But even for full validation, why would you hash spend TXOs? Surely, you only need to hash the current UTXO set, at ~50 million or ~12 min (with a single thread). And only once.

I think less than 14us/op is doable though; I'll have a look at the code soon.

I would very much appreciate that.

sipa · 2017-09-25T18:13:30Z

But even for full validation, why would you hash spend TXOs? Surely, you only need to hash the current UTXO set, at ~50 million or ~12 min (with a single thread).

Perhaps you're thinking of a different use case than I am. My hope is that every full node can at every point in time know what the hash of their UTXO set is. It could be used to compare the state of nodes, do sanity checking, or as part of a future UTXO commitment in blocks.

All of those things are not possible if you don't know the UTXO set hash during (even initial) synchronization.

tomasvdw · 2017-09-25T18:30:28Z

I have the similar use cases in mind. In the future adding UTXO commitment to blocks, fast syncing, and possibly (with a hybrid prefix tree/rolling hash approach) UTXO proofs.

But I am afraid I do not understand the benefit of processing each historic UTXO change that way. What is the difference between the initial sync implementation:

A. Download all blocks, and for each block update the UTXO set and the commitment.
B. Download all blocks, and for each block update the UTXO set. Then update the commitment from the UTXO set.

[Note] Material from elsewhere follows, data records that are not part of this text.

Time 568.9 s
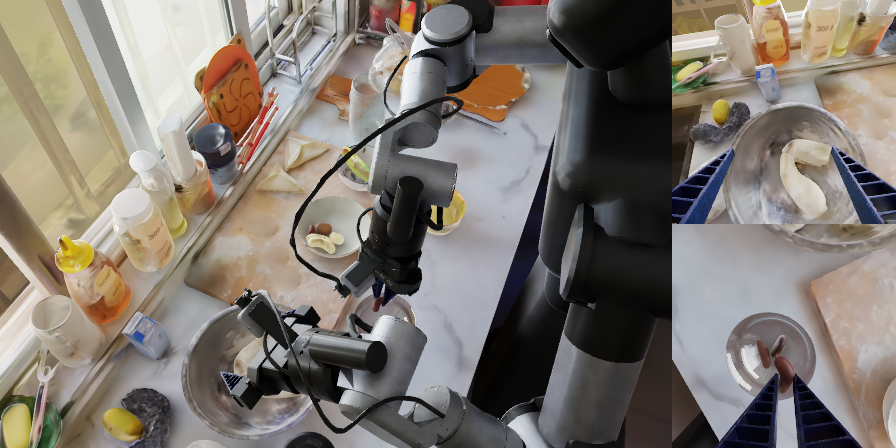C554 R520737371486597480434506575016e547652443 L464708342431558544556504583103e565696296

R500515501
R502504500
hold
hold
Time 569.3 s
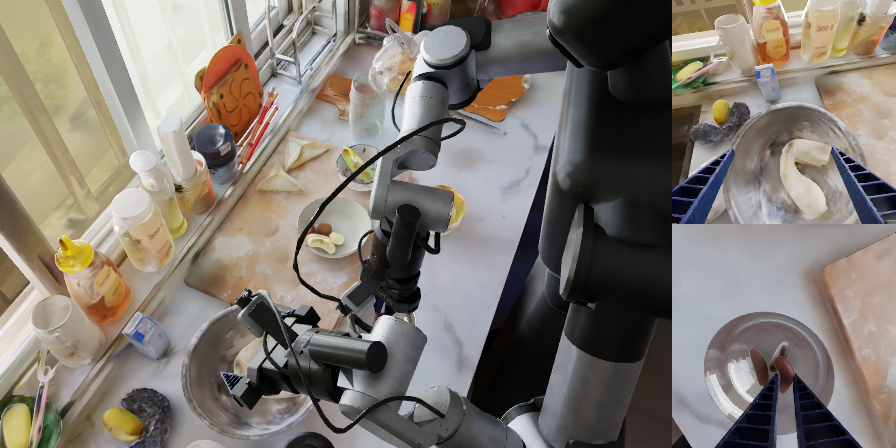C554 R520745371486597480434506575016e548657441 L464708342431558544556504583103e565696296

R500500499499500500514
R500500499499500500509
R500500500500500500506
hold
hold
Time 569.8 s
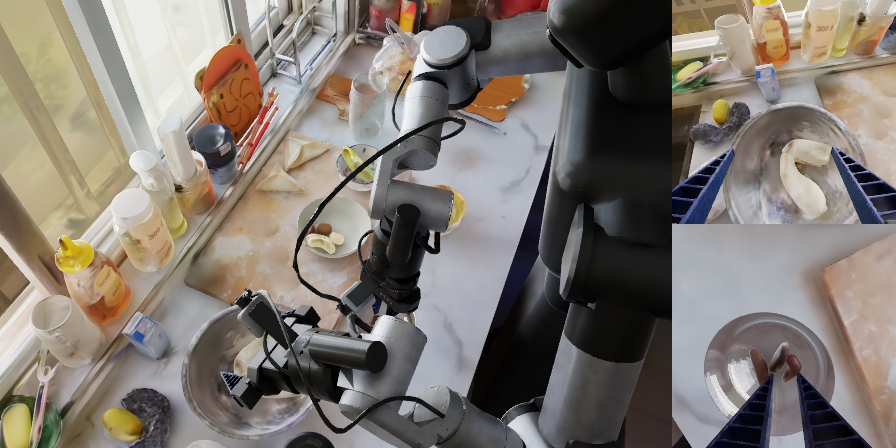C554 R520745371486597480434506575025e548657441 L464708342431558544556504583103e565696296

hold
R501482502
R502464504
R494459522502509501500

I thought the primary advantage of a commutative hash is that A and B yield the same result. So what would be the drawback of B? Regardless of further optimizations, A seems wasteful.

sipa · 2017-09-25T18:39:18Z

If we'd have UTXO commitments (as a consensus rule) in blocks, with (B) you wouldn't be able to validate the correctness of those commitments in the historical chain.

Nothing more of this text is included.